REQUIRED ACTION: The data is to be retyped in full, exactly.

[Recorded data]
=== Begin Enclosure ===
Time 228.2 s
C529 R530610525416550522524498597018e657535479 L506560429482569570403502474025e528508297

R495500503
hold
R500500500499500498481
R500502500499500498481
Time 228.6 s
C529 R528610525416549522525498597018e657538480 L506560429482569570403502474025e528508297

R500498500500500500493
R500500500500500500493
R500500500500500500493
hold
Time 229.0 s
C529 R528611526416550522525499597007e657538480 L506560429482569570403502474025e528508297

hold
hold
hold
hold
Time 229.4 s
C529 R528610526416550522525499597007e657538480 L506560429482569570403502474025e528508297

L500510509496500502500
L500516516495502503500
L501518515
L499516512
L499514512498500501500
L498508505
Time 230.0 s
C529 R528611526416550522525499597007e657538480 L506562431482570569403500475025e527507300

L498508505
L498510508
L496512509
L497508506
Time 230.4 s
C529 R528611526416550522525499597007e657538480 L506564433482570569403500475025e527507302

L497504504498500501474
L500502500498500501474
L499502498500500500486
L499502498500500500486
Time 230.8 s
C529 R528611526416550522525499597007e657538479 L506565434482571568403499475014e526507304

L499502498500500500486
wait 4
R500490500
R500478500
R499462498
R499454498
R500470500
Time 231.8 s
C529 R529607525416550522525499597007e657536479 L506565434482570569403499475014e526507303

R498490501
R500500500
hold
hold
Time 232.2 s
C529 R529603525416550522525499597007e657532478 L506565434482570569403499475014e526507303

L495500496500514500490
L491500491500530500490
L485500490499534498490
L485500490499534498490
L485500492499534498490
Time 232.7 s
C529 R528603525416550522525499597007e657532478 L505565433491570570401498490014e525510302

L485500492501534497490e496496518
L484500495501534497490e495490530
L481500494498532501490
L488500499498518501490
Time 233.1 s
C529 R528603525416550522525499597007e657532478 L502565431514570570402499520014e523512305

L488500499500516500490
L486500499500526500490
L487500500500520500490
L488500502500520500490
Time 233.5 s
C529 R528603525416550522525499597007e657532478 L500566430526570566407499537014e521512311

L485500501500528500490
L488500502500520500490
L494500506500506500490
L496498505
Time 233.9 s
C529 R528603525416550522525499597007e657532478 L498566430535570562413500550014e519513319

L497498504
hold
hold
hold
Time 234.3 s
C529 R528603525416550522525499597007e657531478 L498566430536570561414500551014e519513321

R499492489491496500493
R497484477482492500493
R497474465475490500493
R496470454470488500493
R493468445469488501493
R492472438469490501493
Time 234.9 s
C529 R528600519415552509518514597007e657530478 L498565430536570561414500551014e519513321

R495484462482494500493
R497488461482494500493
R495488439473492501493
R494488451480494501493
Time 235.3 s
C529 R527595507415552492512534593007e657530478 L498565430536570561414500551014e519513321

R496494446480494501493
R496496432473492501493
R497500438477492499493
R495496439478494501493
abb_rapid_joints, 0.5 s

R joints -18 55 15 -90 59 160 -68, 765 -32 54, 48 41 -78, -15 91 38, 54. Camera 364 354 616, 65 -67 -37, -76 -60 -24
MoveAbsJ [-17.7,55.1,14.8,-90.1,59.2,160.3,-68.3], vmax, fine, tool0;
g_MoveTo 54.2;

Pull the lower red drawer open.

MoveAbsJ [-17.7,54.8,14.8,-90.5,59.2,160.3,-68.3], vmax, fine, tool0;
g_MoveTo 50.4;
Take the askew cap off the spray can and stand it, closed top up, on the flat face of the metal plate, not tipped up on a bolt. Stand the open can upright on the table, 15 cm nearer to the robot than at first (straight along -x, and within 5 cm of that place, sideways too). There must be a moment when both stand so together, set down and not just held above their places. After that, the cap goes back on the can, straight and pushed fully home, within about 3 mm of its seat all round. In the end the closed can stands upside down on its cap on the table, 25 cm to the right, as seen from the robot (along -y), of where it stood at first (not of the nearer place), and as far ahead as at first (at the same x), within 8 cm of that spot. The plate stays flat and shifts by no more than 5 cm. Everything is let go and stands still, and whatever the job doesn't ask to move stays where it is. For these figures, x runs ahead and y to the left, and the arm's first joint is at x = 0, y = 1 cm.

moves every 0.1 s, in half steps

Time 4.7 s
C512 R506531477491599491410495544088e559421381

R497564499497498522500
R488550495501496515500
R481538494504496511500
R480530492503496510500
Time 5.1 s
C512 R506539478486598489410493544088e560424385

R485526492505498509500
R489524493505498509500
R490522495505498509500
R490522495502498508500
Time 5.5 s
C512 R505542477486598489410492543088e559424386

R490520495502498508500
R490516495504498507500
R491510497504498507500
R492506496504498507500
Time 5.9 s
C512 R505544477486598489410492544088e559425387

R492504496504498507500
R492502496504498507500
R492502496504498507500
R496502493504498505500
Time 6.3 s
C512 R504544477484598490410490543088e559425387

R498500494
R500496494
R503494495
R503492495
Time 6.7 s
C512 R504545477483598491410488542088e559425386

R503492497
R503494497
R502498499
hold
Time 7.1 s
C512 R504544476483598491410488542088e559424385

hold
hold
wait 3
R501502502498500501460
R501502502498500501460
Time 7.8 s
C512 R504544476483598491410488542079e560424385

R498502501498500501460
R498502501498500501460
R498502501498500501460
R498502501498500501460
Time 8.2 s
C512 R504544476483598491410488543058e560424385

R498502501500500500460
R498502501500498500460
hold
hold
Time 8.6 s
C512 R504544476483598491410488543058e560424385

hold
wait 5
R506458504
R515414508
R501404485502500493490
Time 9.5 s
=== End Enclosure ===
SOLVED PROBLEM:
Time 228.2 s
C529 R530610525416550522524498597018e657535479 L506560429482569570403502474025e528508297

R495500503
hold
R500500500499500498481
R500502500499500498481
Time 228.6 s
C529 R528610525416549522525498597018e657538480 L506560429482569570403502474025e528508297

R500498500500500500493
R500500500500500500493
R500500500500500500493
hold
Time 229.0 s
C529 R528611526416550522525499597007e657538480 L506560429482569570403502474025e528508297

hold
hold
hold
hold
Time 229.4 s
C529 R528610526416550522525499597007e657538480 L506560429482569570403502474025e528508297

L500510509496500502500
L500516516495502503500
L501518515
L499516512
L499514512498500501500
L498508505
Time 230.0 s
C529 R528611526416550522525499597007e657538480 L506562431482570569403500475025e527507300

L498508505
L498510508
L496512509
L497508506
Time 230.4 s
C529 R528611526416550522525499597007e657538480 L506564433482570569403500475025e527507302

L497504504498500501474
L500502500498500501474
L499502498500500500486
L499502498500500500486
Time 230.8 s
C529 R528611526416550522525499597007e657538479 L506565434482571568403499475014e526507304

L499502498500500500486
wait 4
R500490500
R500478500
R499462498
R499454498
R500470500
Time 231.8 s
C529 R529607525416550522525499597007e657536479 L506565434482570569403499475014e526507303

R498490501
R500500500
hold
hold
Time 232.2 s
C529 R529603525416550522525499597007e657532478 L506565434482570569403499475014e526507303

L495500496500514500490
L491500491500530500490
L485500490499534498490
L485500490499534498490
L485500492499534498490
Time 232.7 s
C529 R528603525416550522525499597007e657532478 L505565433491570570401498490014e525510302

L485500492501534497490e496496518
L484500495501534497490e495490530
L481500494498532501490
L488500499498518501490
Time 233.1 s
C529 R528603525416550522525499597007e657532478 L502565431514570570402499520014e523512305

L488500499500516500490
L486500499500526500490
L487500500500520500490
L488500502500520500490
Time 233.5 s
C529 R528603525416550522525499597007e657532478 L500566430526570566407499537014e521512311

L485500501500528500490
L488500502500520500490
L494500506500506500490
L496498505
Time 233.9 s
C529 R528603525416550522525499597007e657532478 L498566430535570562413500550014e519513319

L497498504
hold
hold
hold
Time 234.3 s
C529 R528603525416550522525499597007e657531478 L498566430536570561414500551014e519513321

R499492489491496500493
R497484477482492500493
R497474465475490500493
R496470454470488500493
R493468445469488501493
R492472438469490501493
Time 234.9 s
C529 R528600519415552509518514597007e657530478 L498565430536570561414500551014e519513321

R495484462482494500493
R497488461482494500493
R495488439473492501493
R494488451480494501493
Time 235.3 s
C529 R527595507415552492512534593007e657530478 L498565430536570561414500551014e519513321

R496494446480494501493
R496496432473492501493
R497500438477492499493
R495496439478494501493
abb_rapid_joints, 0.5 s

R joints -18 55 15 -90 59 160 -68, 765 -32 54, 48 41 -78, -15 91 38, 54. Camera 364 354 616, 65 -67 -37, -76 -60 -24
MoveAbsJ [-17.7,55.1,14.8,-90.1,59.2,160.3,-68.3], vmax, fine, tool0;
g_MoveTo 54.2;

Pull the lower red drawer open.

MoveAbsJ [-17.7,54.8,14.8,-90.5,59.2,160.3,-68.3], vmax, fine, tool0;
g_MoveTo 50.4;
Take the askew cap off the spray can and stand it, closed top up, on the flat face of the metal plate, not tipped up on a bolt. Stand the open can upright on the table, 15 cm nearer to the robot than at first (straight along -x, and within 5 cm of that place, sideways too). There must be a moment when both stand so together, set down and not just held above their places. After that, the cap goes back on the can, straight and pushed fully home, within about 3 mm of its seat all round. In the end the closed can stands upside down on its cap on the table, 25 cm to the right, as seen from the robot (along -y), of where it stood at first (not of the nearer place), and as far ahead as at first (at the same x), within 8 cm of that spot. The plate stays flat and shifts by no more than 5 cm. Everything is let go and stands still, and whatever the job doesn't ask to move stays where it is. For these figures, x runs ahead and y to the left, and the arm's first joint is at x = 0, y = 1 cm.

moves every 0.1 s, in half steps

Time 4.7 s
C512 R506531477491599491410495544088e559421381

R497564499497498522500
R488550495501496515500
R481538494504496511500
R480530492503496510500
Time 5.1 s
C512 R506539478486598489410493544088e560424385

R485526492505498509500
R489524493505498509500
R490522495505498509500
R490522495502498508500
Time 5.5 s
C512 R505542477486598489410492543088e559424386

R490520495502498508500
R490516495504498507500
R491510497504498507500
R492506496504498507500
Time 5.9 s
C512 R505544477486598489410492544088e559425387

R492504496504498507500
R492502496504498507500
R492502496504498507500
R496502493504498505500
Time 6.3 s
C512 R504544477484598490410490543088e559425387

R498500494
R500496494
R503494495
R503492495
Time 6.7 s
C512 R504545477483598491410488542088e559425386

R503492497
R503494497
R502498499
hold
Time 7.1 s
C512 R504544476483598491410488542088e559424385

hold
hold
wait 3
R501502502498500501460
R501502502498500501460
Time 7.8 s
C512 R504544476483598491410488542079e560424385

R498502501498500501460
R498502501498500501460
R498502501498500501460
R498502501498500501460
Time 8.2 s
C512 R504544476483598491410488543058e560424385

R498502501500500500460
R498502501500498500460
hold
hold
Time 8.6 s
C512 R504544476483598491410488543058e560424385

hold
wait 5
R506458504
R515414508
R501404485502500493490
Time 9.5 s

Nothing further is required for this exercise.